Wageningen Universiteit en Researchcentrum

Persbericht RIKILT - Instituut voor Voedselveiligheid, Wageningen UR

2009-01 / 3 februari 2009

Kruiden kunnen diergezondheid bevorderen

Uit een onderzoek van RIKILT - Instituut voor Voedselveiligheid, onderdeel van Wageningen UR, blijkt dat kruiden ingezet kunnen worden ter bevordering van de gezondheid van dieren. Het onderzoek werd samen met enkele andere onderzoeksinstellingen uitgevoerd in het kader van het Fyto-V project. Het ministerie van Landbouw, Natuur en Voedselkwaliteit en het innovatienetwerk Bioconnect zijn opdrachtgever.

Kruidenpreparaten die in Nederland verkrijgbaar zijn, en die zowel in de biologische als in de gangbare veehouderij worden gebruikt, betreffen vooral producten waarvan wordt beweerd dat ze de gezondheid bevorderen.
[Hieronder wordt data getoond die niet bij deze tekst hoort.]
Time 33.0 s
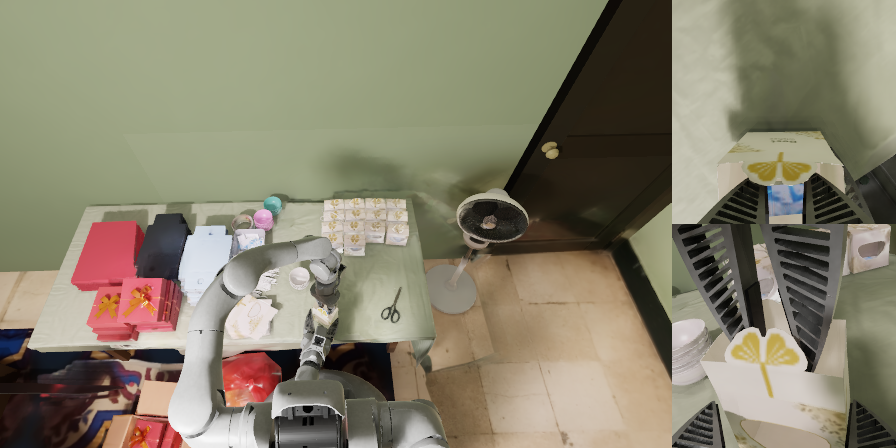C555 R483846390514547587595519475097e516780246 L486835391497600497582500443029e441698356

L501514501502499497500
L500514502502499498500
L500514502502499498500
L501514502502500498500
Van de producten die in het kader van het Fyto-V project zijn onderzocht bleek de kwaliteit in het algemeen betrouwbaar. Verder kon de werkzaamheid met de resultaten uit de laboratoriumproeven en/of dierstudies in een aantal gevallen aannemelijk worden gemaakt.

Tijdens het onderzoek zijn verschillende analysetechnieken voor de kwaliteitscontrole toegepast en zijn laboratoriumproeven en dierstudies uitgevoerd met melkvee, varkens en leghenkuikens.

Kruiden worden nog niet op grote schaal toegepast. Dit heeft vooral te maken met het ontbreken van een duidelijke wetgeving voor kruidenpreparaten voor de veehouderij. In het rapport 'Fyto-V' staan aanbevelingen voor aanpassing van de wet- en regelgeving. Verder worden adviezen gegeven om de professionalisering van de toepassing van de kruidenpreparaten te bevorderen.

De voornaamste doelstelling van Fyto-V was om meer kennis te verzamelen over werkzame kruidenpreparaten voor de biologische veehouderij. Hiervoor is een inventarisatie gemaakt van de beschikbare literatuur met onderbouwing voor effecten van kruidenproducten. Tevens is een onderwijsmodule opgezet voor het hoger agrarisch beroepsonderwijs.

n het Fyto-V project werkte RIKILT samen met de Faculteit Diergeneeskunde, het onderzoeksinstituut PhytoGeniX op de Universiteit Utrecht, de Animal Sciences Group van Wageningen UR, het Instituut voor Etnobotanie en Zoöfarmacognosie, het Louis Bolk Instituut en de HAS Den Bosch.